AI Is Cooking Up the Future, But Your Taste Buds Still Rule
McCormick has used AI for flavor development for a decade, while Unilever tests thousands of recipes digitally in seconds. But new AI food startups face a fundamental challenge - human biology.
The global AI food market is projected to explode from $10 billion in 2025 to over $50 billion by 2030. Yet in actual test kitchens, the story is more complicated than the hype suggests.
The Quiet AI Revolution Already Happening
McCormick has been using AI in flavor development for nearly a decade. The company behind Frank's RedHot, Cholula, and Old Bay says AI has cut development timelines by 20-25% on average by identifying promising flavor combinations and filtering which ideas deserve physical testing.
Unilever goes even further. Its AI systems can test thousands of recipes digitally in seconds, getting to viable concepts with fewer physical trials. The company's Knorr Fast & Flavourful Paste was developed in roughly half the usual time, while AI modeling for Hellmann's Easy-Out squeeze bottle saved months of physical lab work.
"Human creativity and judgment lead the way, and AI is a tool to help us amplify our impact," said Annemarie Elberse, head of ecosystems, digital and data for foods R&D at Unilever.
The Startup Challenge: Overpromise, Underdeliver?
A new breed of startups including Zucca, Journey Foods, and AKA Foods are marketing "virtual sensory" platforms that promise to digitally screen recipes and predict consumer preferences before physical prototypes exist. They're essentially promising what food giants say they're already doing.
But food scientist Brian Chau, who has tested these platforms, is skeptical. "I think all the AI companies coming out are, to some extent, overstating what they can do," he said. "They need to attract investors, they need to build datasets, and they need real industry partners before any of this really works at scale."
When Chau tested one platform, the results were disappointing: "The output was basically what you'd get from any general AI system. There wasn't much added value without proprietary data from real companies."
The Biology Problem
The biggest obstacle isn't computing power—it's human biology. Dr. Julien Delarue, a professor of sensory and consumer science at UC Davis, explains the fundamental limitation: "Trying to predict what people will perceive from a complex mixture of compounds—the answer is no."
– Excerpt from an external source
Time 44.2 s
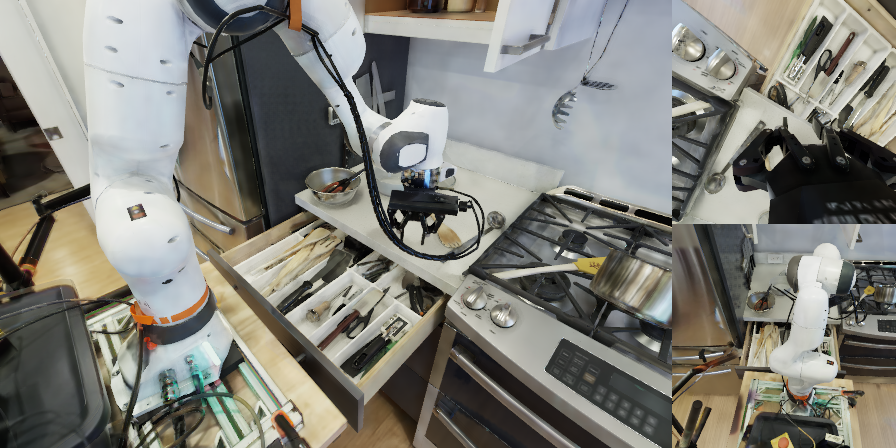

The reason? Human sensory perception is inherently variable. People perceive the same chemical compounds very differently depending on genetics, culture, experience, and personal history. "There is no such thing as the average consumer," Delarue said. "Trying to predict what the 'average' person may perceive is probably a dead end."
Even IBM, which partnered with McCormick on early AI food projects and created Chef Watson, has moved on. An IBM spokesman confirmed the company is "not actively focused in this area anymore."
Why Humans Still Hold the Fork
David Sack, founder of AKA Foods, acknowledges the limitations: "It does not replace food scientists or sensory experts. Ultimately, humans define the goals, constraints, and success criteria. AI can reduce the number of tests needed, but it does not eliminate the need for real human tasting."
Jason Cohen, founder of Simulacra Data, puts it simply: "Consumers decide with their palate whether they like a product. We still start with real human sensory data. AI just helps us extrapolate insights faster and cheaper."
The real value, according to Delarue, lies in efficiency rather than creativity: "Designing food today is much more challenging than before. You need to make food that is healthy, sustainable, and affordable. AI gives us more power to handle that complexity."
The Investment Reality Check
While the $50 billion market projection sounds impressive, the path there remains unclear. Most current AI food platforms resemble large language models trained on existing recipes rather than systems capable of independently generating breakthrough products.
The winners will likely be companies that already control vast amounts of proprietary data—the McCormicks and Unilevers of the world—rather than startups trying to crack the code from the outside.
This content is AI-generated based on source articles. While we strive for accuracy, errors may occur. We recommend verifying with the original source.